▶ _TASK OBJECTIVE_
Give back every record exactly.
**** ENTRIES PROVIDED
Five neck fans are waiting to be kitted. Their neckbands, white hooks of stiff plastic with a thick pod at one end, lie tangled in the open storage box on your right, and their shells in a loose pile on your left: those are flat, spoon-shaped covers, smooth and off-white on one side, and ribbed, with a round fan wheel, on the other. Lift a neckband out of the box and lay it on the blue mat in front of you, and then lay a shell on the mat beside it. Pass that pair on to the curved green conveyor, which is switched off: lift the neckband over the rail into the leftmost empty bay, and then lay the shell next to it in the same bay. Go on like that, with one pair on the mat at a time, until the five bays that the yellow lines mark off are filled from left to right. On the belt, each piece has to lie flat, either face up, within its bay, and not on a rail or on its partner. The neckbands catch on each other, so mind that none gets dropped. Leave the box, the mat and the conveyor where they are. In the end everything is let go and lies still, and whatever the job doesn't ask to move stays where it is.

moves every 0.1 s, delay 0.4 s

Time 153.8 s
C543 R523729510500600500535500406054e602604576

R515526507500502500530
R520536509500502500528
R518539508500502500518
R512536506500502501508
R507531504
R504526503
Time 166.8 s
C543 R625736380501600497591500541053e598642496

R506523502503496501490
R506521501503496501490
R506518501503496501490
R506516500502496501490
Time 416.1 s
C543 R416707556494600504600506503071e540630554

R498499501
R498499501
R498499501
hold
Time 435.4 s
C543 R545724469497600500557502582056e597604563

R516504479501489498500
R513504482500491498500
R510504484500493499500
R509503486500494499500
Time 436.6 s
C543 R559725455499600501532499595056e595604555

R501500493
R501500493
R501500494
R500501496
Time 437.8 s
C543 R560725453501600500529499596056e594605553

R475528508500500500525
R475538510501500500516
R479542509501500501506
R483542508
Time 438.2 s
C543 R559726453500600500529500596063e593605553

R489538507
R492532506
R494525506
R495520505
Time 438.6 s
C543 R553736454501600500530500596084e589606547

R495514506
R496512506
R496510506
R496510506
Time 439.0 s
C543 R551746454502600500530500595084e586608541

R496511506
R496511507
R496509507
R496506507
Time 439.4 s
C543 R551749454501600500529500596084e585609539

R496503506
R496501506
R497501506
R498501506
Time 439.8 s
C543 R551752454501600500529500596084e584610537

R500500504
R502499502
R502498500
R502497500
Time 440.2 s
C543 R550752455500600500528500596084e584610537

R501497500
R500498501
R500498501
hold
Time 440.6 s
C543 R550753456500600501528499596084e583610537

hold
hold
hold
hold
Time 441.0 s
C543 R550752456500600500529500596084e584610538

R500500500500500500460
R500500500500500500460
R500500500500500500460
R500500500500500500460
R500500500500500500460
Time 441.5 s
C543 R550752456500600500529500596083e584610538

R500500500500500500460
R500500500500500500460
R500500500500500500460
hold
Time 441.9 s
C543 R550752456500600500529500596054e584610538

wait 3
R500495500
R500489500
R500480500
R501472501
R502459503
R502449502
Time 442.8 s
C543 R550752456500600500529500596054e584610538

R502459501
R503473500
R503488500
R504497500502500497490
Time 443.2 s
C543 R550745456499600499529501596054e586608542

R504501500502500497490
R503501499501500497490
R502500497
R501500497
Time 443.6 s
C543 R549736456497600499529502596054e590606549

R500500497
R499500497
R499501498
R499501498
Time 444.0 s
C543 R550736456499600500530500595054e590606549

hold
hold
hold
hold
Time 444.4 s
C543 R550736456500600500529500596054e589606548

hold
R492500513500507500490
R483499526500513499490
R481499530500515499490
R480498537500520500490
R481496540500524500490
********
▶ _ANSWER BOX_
Five neck fans are waiting to be kitted. Their neckbands, white hooks of stiff plastic with a thick pod at one end, lie tangled in the open storage box on your right, and their shells in a loose pile on your left: those are flat, spoon-shaped covers, smooth and off-white on one side, and ribbed, with a round fan wheel, on the other. Lift a neckband out of the box and lay it on the blue mat in front of you, and then lay a shell on the mat beside it. Pass that pair on to the curved green conveyor, which is switched off: lift the neckband over the rail into the leftmost empty bay, and then lay the shell next to it in the same bay. Go on like that, with one pair on the mat at a time, until the five bays that the yellow lines mark off are filled from left to right. On the belt, each piece has to lie flat, either face up, within its bay, and not on a rail or on its partner. The neckbands catch on each other, so mind that none gets dropped. Leave the box, the mat and the conveyor where they are. In the end everything is let go and lies still, and whatever the job doesn't ask to move stays where it is.

moves every 0.1 s, delay 0.4 s

Time 153.8 s
C543 R523729510500600500535500406054e602604576

R515526507500502500530
R520536509500502500528
R518539508500502500518
R512536506500502501508
R507531504
R504526503
Time 166.8 s
C543 R625736380501600497591500541053e598642496

R506523502503496501490
R506521501503496501490
R506518501503496501490
R506516500502496501490
Time 416.1 s
C543 R416707556494600504600506503071e540630554

R498499501
R498499501
R498499501
hold
Time 435.4 s
C543 R545724469497600500557502582056e597604563

R516504479501489498500
R513504482500491498500
R510504484500493499500
R509503486500494499500
Time 436.6 s
C543 R559725455499600501532499595056e595604555

R501500493
R501500493
R501500494
R500501496
Time 437.8 s
C543 R560725453501600500529499596056e594605553

R475528508500500500525
R475538510501500500516
R479542509501500501506
R483542508
Time 438.2 s
C543 R559726453500600500529500596063e593605553

R489538507
R492532506
R494525506
R495520505
Time 438.6 s
C543 R553736454501600500530500596084e589606547

R495514506
R496512506
R496510506
R496510506
Time 439.0 s
C543 R551746454502600500530500595084e586608541

R496511506
R496511507
R496509507
R496506507
Time 439.4 s
C543 R551749454501600500529500596084e585609539

R496503506
R496501506
R497501506
R498501506
Time 439.8 s
C543 R551752454501600500529500596084e584610537

R500500504
R502499502
R502498500
R502497500
Time 440.2 s
C543 R550752455500600500528500596084e584610537

R501497500
R500498501
R500498501
hold
Time 440.6 s
C543 R550753456500600501528499596084e583610537

hold
hold
hold
hold
Time 441.0 s
C543 R550752456500600500529500596084e584610538

R500500500500500500460
R500500500500500500460
R500500500500500500460
R500500500500500500460
R500500500500500500460
Time 441.5 s
C543 R550752456500600500529500596083e584610538

R500500500500500500460
R500500500500500500460
R500500500500500500460
hold
Time 441.9 s
C543 R550752456500600500529500596054e584610538

wait 3
R500495500
R500489500
R500480500
R501472501
R502459503
R502449502
Time 442.8 s
C543 R550752456500600500529500596054e584610538

R502459501
R503473500
R503488500
R504497500502500497490
Time 443.2 s
C543 R550745456499600499529501596054e586608542

R504501500502500497490
R503501499501500497490
R502500497
R501500497
Time 443.6 s
C543 R549736456497600499529502596054e590606549

R500500497
R499500497
R499501498
R499501498
Time 444.0 s
C543 R550736456499600500530500595054e590606549

hold
hold
hold
hold
Time 444.4 s
C543 R550736456500600500529500596054e589606548

hold
R492500513500507500490
R483499526500513499490
R481499530500515499490
R480498537500520500490
R481496540500524500490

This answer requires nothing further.